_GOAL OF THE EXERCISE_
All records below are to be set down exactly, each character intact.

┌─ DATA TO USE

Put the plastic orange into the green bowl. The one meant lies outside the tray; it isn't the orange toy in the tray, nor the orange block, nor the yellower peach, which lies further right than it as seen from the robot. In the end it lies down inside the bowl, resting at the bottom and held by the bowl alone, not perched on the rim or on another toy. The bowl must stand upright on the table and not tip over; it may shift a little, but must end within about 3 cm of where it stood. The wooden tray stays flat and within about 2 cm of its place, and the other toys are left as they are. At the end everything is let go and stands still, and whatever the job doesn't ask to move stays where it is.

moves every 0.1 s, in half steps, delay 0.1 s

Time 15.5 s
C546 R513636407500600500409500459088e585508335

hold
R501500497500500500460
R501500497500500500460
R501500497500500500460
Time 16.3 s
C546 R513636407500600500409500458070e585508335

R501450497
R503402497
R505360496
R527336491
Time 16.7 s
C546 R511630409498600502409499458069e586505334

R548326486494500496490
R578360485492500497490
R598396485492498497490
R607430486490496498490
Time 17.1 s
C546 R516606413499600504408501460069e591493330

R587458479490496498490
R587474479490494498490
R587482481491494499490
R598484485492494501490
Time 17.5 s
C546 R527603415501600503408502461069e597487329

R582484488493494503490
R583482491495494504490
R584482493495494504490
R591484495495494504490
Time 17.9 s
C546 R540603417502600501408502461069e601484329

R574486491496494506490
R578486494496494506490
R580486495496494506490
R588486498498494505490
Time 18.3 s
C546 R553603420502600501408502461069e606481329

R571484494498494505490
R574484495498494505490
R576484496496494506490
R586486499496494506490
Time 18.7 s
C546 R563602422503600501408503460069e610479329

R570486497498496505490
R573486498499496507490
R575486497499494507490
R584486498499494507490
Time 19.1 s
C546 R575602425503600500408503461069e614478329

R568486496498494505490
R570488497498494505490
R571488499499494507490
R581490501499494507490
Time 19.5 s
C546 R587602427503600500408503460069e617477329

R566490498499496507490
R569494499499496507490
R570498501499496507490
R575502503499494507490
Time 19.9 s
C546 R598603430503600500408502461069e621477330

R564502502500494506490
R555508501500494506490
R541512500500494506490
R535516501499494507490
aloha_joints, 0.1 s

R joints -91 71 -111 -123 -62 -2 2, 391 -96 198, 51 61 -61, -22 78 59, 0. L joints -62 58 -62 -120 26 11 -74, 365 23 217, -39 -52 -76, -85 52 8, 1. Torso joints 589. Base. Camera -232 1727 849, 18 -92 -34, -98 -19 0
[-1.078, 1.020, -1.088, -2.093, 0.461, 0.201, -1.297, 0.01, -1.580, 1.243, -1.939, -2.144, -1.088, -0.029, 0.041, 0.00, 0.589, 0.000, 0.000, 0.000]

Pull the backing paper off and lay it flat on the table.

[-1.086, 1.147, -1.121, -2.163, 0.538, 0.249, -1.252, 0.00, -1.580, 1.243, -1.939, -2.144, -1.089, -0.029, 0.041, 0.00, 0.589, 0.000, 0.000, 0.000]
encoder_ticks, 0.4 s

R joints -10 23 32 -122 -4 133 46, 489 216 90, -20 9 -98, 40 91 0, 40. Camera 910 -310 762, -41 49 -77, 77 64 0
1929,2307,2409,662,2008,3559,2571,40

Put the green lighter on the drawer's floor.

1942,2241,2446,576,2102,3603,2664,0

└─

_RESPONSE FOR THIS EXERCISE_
Put the plastic orange into the green bowl. The one meant lies outside the tray; it isn't the orange toy in the tray, nor the orange block, nor the yellower peach, which lies further right than it as seen from the robot. In the end it lies down inside the bowl, resting at the bottom and held by the bowl alone, not perched on the rim or on another toy. The bowl must stand upright on the table and not tip over; it may shift a little, but must end within about 3 cm of where it stood. The wooden tray stays flat and within about 2 cm of its place, and the other toys are left as they are. At the end everything is let go and stands still, and whatever the job doesn't ask to move stays where it is.

moves every 0.1 s, in half steps, delay 0.1 s

Time 15.5 s
C546 R513636407500600500409500459088e585508335

hold
R501500497500500500460
R501500497500500500460
R501500497500500500460
Time 16.3 s
C546 R513636407500600500409500458070e585508335

R501450497
R503402497
R505360496
R527336491
Time 16.7 s
C546 R511630409498600502409499458069e586505334

R548326486494500496490
R578360485492500497490
R598396485492498497490
R607430486490496498490
Time 17.1 s
C546 R516606413499600504408501460069e591493330

R587458479490496498490
R587474479490494498490
R587482481491494499490
R598484485492494501490
Time 17.5 s
C546 R527603415501600503408502461069e597487329

R582484488493494503490
R583482491495494504490
R584482493495494504490
R591484495495494504490
Time 17.9 s
C546 R540603417502600501408502461069e601484329

R574486491496494506490
R578486494496494506490
R580486495496494506490
R588486498498494505490
Time 18.3 s
C546 R553603420502600501408502461069e606481329

R571484494498494505490
R574484495498494505490
R576484496496494506490
R586486499496494506490
Time 18.7 s
C546 R563602422503600501408503460069e610479329

R570486497498496505490
R573486498499496507490
R575486497499494507490
R584486498499494507490
Time 19.1 s
C546 R575602425503600500408503461069e614478329

R568486496498494505490
R570488497498494505490
R571488499499494507490
R581490501499494507490
Time 19.5 s
C546 R587602427503600500408503460069e617477329

R566490498499496507490
R569494499499496507490
R570498501499496507490
R575502503499494507490
Time 19.9 s
C546 R598603430503600500408502461069e621477330

R564502502500494506490
R555508501500494506490
R541512500500494506490
R535516501499494507490
aloha_joints, 0.1 s

R joints -91 71 -111 -123 -62 -2 2, 391 -96 198, 51 61 -61, -22 78 59, 0. L joints -62 58 -62 -120 26 11 -74, 365 23 217, -39 -52 -76, -85 52 8, 1. Torso joints 589. Base. Camera -232 1727 849, 18 -92 -34, -98 -19 0
[-1.078, 1.020, -1.088, -2.093, 0.461, 0.201, -1.297, 0.01, -1.580, 1.243, -1.939, -2.144, -1.088, -0.029, 0.041, 0.00, 0.589, 0.000, 0.000, 0.000]

Pull the backing paper off and lay it flat on the table.

[-1.086, 1.147, -1.121, -2.163, 0.538, 0.249, -1.252, 0.00, -1.580, 1.243, -1.939, -2.144, -1.089, -0.029, 0.041, 0.00, 0.589, 0.000, 0.000, 0.000]
encoder_ticks, 0.4 s

R joints -10 23 32 -122 -4 133 46, 489 216 90, -20 9 -98, 40 91 0, 40. Camera 910 -310 762, -41 49 -77, 77 64 0
1929,2307,2409,662,2008,3559,2571,40

Put the green lighter on the drawer's floor.

1942,2241,2446,576,2102,3603,2664,0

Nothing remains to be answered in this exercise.